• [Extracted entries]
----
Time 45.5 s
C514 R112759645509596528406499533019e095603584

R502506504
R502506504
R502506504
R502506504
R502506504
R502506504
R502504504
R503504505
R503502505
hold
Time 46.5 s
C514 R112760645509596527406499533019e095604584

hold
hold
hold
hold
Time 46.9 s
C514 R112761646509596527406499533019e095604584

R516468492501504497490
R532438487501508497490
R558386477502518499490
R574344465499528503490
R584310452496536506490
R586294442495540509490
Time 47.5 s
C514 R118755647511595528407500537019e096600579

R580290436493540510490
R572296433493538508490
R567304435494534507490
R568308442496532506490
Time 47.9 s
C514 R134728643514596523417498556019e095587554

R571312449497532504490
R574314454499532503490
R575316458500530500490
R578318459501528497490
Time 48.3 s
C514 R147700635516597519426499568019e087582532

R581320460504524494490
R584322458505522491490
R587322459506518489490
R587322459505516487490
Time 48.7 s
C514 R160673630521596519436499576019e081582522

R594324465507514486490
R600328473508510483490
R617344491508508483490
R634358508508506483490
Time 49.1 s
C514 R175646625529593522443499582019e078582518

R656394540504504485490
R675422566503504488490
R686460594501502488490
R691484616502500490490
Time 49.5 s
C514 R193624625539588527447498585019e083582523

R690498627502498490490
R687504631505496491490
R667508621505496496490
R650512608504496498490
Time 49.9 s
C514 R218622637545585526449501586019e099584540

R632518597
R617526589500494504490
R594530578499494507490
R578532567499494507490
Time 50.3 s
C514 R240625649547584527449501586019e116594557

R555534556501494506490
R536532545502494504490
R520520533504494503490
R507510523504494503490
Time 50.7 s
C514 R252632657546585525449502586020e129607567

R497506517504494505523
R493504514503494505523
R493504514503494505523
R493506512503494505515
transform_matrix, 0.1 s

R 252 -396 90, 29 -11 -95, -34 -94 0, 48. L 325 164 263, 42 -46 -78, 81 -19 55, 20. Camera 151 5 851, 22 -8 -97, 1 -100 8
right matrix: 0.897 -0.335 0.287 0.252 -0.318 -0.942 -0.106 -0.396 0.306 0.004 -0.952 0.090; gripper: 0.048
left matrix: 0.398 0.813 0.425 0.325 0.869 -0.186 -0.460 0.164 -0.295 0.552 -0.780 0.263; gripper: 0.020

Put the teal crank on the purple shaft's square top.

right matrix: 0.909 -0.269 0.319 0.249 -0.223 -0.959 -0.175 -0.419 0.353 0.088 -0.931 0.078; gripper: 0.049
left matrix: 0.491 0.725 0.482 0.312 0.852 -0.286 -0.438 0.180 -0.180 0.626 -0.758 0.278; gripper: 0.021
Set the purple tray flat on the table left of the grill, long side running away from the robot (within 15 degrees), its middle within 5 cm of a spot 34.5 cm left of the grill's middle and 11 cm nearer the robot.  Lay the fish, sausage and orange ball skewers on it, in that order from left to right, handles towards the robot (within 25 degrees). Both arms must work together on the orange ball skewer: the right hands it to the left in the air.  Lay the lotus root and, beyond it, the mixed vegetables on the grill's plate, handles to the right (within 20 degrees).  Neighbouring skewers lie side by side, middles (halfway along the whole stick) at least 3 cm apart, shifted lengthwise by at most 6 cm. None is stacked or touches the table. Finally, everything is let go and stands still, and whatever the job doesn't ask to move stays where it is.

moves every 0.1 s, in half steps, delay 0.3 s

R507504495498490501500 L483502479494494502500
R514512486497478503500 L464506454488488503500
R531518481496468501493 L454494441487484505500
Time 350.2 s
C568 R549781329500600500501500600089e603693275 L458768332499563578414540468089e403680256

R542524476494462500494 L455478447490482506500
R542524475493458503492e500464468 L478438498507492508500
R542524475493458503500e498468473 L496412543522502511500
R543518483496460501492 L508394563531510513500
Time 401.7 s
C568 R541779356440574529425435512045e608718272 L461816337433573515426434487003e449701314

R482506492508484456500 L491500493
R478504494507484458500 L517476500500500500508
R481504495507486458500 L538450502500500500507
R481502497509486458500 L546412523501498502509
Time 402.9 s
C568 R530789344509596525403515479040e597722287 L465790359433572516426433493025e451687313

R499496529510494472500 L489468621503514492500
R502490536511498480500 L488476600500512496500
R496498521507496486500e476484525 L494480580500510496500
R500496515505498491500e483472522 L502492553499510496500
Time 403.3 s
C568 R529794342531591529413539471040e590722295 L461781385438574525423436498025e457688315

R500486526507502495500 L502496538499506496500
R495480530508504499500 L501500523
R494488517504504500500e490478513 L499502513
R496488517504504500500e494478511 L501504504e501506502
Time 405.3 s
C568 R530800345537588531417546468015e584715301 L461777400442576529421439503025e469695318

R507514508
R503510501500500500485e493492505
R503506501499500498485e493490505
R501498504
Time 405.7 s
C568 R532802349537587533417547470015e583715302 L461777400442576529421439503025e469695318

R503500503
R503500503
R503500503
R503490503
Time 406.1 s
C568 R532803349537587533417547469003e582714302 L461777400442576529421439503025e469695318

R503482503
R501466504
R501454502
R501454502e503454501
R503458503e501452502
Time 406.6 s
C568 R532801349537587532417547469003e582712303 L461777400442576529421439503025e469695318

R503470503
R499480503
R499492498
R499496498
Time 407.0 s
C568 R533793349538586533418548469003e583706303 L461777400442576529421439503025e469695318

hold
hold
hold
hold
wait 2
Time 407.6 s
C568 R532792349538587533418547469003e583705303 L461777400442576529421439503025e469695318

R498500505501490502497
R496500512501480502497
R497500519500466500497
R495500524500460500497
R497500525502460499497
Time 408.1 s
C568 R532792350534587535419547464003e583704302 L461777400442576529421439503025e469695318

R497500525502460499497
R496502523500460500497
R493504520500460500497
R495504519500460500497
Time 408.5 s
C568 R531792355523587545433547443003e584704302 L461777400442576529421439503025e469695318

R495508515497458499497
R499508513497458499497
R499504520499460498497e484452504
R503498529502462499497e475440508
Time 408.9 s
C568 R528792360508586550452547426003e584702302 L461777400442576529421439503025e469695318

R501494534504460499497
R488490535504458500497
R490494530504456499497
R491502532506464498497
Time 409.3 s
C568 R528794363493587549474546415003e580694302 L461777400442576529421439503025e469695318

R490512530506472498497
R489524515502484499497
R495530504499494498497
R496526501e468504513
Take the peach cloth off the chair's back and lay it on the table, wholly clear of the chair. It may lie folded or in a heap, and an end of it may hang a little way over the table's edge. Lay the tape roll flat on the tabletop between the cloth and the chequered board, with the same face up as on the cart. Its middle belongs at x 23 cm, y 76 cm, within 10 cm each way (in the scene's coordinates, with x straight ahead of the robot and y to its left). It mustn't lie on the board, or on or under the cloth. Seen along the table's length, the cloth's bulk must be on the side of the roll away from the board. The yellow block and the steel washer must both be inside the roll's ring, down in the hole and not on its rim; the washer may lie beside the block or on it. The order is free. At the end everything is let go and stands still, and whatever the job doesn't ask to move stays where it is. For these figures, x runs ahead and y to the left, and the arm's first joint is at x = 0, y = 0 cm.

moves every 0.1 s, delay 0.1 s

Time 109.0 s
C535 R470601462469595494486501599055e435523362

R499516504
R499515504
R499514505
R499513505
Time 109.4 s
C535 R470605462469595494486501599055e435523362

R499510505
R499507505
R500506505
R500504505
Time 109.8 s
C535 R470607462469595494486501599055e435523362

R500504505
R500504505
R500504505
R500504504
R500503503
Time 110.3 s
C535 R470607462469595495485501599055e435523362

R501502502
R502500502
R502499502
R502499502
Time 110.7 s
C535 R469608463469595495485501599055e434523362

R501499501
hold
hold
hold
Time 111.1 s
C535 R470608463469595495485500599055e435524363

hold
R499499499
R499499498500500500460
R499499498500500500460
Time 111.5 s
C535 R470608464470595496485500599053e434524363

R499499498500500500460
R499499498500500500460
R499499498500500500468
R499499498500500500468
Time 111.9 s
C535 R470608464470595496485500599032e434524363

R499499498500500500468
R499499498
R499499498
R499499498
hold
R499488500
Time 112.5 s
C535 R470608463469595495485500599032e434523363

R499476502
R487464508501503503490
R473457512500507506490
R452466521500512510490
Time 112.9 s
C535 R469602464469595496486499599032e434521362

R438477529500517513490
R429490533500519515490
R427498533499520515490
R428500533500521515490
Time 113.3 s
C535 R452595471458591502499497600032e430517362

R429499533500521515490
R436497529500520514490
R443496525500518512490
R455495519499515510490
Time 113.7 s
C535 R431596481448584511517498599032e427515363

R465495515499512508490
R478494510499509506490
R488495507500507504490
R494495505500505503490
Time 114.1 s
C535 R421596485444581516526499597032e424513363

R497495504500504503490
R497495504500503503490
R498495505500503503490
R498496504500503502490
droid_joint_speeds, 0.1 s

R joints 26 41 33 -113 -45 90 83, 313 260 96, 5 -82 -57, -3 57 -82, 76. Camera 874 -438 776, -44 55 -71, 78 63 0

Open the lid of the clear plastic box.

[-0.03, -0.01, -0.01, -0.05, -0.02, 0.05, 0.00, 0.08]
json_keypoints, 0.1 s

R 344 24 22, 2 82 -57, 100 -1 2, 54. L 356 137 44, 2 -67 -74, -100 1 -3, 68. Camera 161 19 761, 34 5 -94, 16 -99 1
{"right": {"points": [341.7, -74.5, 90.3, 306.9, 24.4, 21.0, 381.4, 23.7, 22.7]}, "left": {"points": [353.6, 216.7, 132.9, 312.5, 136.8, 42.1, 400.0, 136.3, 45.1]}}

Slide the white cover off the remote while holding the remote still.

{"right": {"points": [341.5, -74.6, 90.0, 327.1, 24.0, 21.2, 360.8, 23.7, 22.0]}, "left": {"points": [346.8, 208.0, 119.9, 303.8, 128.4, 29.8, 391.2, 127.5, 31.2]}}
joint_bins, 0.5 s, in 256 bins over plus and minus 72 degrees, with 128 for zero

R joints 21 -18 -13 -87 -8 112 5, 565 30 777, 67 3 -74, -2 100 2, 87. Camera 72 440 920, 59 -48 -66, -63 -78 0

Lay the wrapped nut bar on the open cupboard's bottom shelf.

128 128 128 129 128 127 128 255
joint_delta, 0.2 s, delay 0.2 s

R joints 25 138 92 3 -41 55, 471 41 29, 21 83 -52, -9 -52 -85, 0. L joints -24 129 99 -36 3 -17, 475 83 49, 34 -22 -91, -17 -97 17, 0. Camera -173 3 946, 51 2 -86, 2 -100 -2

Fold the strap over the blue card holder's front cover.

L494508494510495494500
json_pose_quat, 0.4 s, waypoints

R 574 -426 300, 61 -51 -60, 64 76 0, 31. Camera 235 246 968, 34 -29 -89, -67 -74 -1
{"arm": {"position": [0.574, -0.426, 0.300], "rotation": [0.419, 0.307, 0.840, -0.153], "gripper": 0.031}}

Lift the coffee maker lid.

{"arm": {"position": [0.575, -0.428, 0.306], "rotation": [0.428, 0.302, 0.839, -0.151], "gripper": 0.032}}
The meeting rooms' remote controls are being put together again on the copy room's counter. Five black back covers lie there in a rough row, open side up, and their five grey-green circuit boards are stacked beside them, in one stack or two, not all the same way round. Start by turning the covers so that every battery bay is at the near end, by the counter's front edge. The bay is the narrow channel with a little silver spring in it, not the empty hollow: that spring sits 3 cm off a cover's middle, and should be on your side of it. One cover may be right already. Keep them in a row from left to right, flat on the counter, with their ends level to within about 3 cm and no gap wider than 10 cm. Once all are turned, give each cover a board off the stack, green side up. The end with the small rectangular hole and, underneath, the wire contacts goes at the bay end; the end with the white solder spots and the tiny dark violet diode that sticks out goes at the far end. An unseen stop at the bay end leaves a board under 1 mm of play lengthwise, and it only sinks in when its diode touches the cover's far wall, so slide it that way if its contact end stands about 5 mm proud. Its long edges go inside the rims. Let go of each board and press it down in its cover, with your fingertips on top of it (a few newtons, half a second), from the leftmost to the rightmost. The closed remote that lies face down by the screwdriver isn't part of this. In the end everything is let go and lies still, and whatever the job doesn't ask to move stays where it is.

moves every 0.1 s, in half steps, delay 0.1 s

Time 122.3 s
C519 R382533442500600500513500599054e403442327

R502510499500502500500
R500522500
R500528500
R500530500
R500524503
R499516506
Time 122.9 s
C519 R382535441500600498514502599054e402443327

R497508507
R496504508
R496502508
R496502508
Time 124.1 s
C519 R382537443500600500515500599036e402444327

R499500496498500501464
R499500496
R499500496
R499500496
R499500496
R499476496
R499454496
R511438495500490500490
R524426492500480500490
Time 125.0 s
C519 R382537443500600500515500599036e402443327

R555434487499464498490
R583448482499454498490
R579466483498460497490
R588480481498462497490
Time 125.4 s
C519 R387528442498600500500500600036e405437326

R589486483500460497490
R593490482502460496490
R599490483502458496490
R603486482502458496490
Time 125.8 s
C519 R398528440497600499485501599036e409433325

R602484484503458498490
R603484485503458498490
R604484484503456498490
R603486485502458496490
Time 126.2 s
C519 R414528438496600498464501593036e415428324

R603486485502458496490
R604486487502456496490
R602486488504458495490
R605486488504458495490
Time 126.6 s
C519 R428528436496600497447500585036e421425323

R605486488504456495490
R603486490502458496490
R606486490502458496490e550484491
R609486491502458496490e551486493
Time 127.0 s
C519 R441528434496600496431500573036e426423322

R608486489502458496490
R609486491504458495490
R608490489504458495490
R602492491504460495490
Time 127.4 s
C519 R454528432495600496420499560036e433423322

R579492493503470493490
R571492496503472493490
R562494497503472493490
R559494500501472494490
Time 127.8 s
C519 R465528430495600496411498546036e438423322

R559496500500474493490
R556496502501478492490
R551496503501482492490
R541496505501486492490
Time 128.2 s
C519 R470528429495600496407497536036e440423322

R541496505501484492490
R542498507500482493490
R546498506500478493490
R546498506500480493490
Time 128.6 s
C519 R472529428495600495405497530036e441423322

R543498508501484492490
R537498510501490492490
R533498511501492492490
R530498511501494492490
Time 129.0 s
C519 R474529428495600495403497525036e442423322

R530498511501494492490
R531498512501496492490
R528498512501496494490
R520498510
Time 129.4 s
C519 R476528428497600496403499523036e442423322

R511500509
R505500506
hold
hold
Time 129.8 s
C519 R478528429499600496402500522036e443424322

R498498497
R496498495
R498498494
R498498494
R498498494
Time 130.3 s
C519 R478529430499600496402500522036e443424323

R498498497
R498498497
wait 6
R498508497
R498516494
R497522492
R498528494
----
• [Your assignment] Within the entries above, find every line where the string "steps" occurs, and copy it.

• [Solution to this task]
moves every 0.1 s, in half steps, delay 0.3 s
moves every 0.1 s, in half steps, delay 0.1 s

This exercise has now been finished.